While modern tools and newer syntax can greatly improve the experience for web developers, they often result in sites that are less robust for users, as they cannot reliably be used on older devices.

When starting development on our service, we decided to use React: a modern Javascript library which is extremely popular amongst web developers.

React offers a number of advantages: it keeps related code together, it reduces the need to learn multiple languages, and it has a vibrant ecosystem of open-source libraries and tutorials. But, using React to build a service that would degrade gracefully was not a straightforward problem. Nevertheless, we were determined to serve the largest range of devices, which meant supporting users without JavaScript.

The benefits of a no-JavaScript user journey

Using JavaScript to build a service that also works without JavaScript was not the easiest problem to solve — so, initially, we didn’t.

Before we had any real users, we prioritized building out the service quickly, testing it, and iterating on it. In our early stages, with a fairly volatile codebase, it would have been too early to try to solve everything at once. As Jason White, erstwhile Head of Data, was fond of saying: “premature optimization is the root of all evil”.

We started building with a React-based framework that sends HTML first and then runs JavaScript on the user’s device if possible. This is straightforward enhancement: users still get the content of the site even if the JavaScript doesn’t run.

Once we had a good understanding of what our service would look like, we prioritized backfilling it to support older clients, which also improved it for everyone else.

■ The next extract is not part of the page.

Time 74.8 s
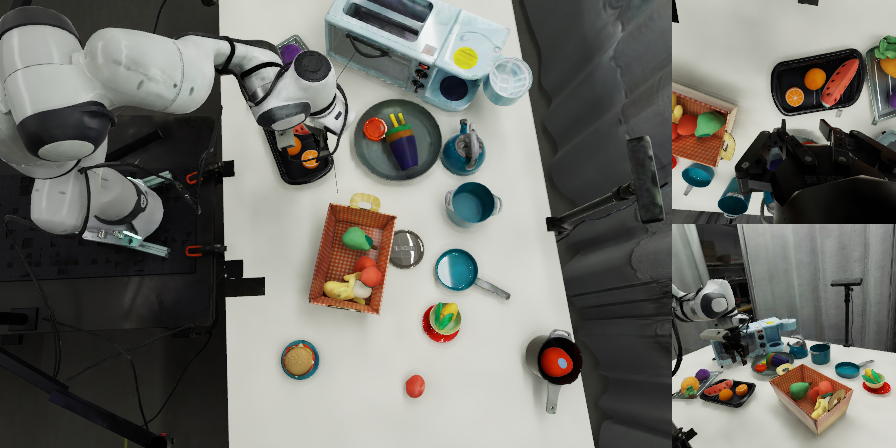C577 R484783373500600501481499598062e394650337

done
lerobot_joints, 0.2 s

Graceful degradation means that our service works for devices that don’t run JavaScript, for devices on unreliable networks, and for older devices that aren’t able to understand newer JavaScript syntax. Users in this latter group (by far the largest) are able download our code but they aren’t able to run it — almost like trying to get a VHS player to play a DVD. Now, all of these users are able complete the service, likely without even realising there was a problem.

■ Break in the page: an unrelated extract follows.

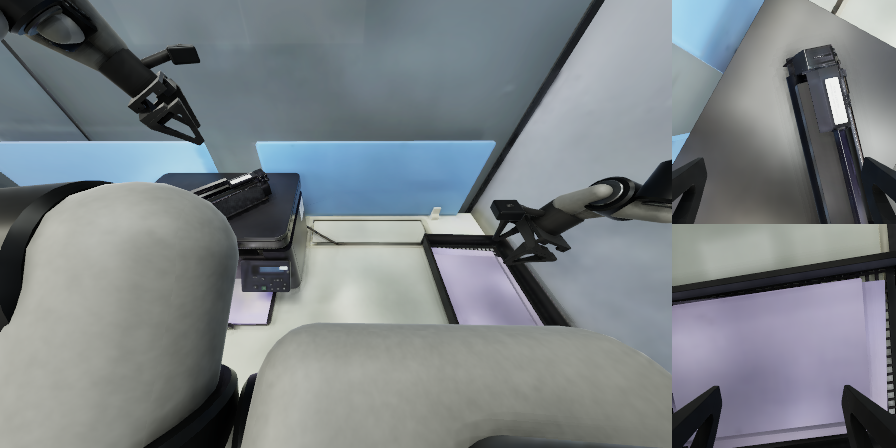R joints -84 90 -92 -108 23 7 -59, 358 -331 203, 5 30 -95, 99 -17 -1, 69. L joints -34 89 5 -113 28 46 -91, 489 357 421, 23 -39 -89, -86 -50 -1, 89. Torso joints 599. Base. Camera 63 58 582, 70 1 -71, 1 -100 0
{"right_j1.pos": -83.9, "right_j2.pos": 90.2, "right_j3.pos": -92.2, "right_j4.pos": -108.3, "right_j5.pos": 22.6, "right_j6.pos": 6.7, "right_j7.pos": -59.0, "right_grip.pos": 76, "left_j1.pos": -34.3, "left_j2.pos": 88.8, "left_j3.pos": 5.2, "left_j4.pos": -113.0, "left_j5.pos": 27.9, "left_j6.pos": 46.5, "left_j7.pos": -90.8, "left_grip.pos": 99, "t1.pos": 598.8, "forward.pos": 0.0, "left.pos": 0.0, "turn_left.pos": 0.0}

Thanks to graceful degradation:

  • users can load the site in either official language
  • users don’t lose saved information when they refresh the page
  • users don’t lose their language preference if they close the site and return later
  • users without JavaScript can still reschedule their appointments
  • users whose devices can’t run our code can still reschedule their appointments
  • the site loads faster for everyone

For the technically-minded, we’re writing a follow-up post about how it works, but the key point here is that graceful degradation has made our service better. It works for users with restrictive firewalls. It works for assistive technology that expects content when the page first loads. It even works on devices we’re not explicitly supporting — for instance, I can reschedule a citizenship appointment on my Nintendo 3DS.

The best of both worlds

Many government service teams may feel like they have to make a choice between choosing a modern web stack and supporting older browsers. However, in many cases this is a false dichotomy. We have chosen React and we support no-JavaScript users. The majority of users get a polished experience, a minority still get a functional service. Rather than compromising, we get the benefits of both approaches.

Granted, our solution isn’t the panacea: not every product is this product. However, it is a statement of principle, and we are extremely proud of having done the hard work to make it simple. Our service solves an important problem for our users, it is simple to use, and it works on your Game Boy.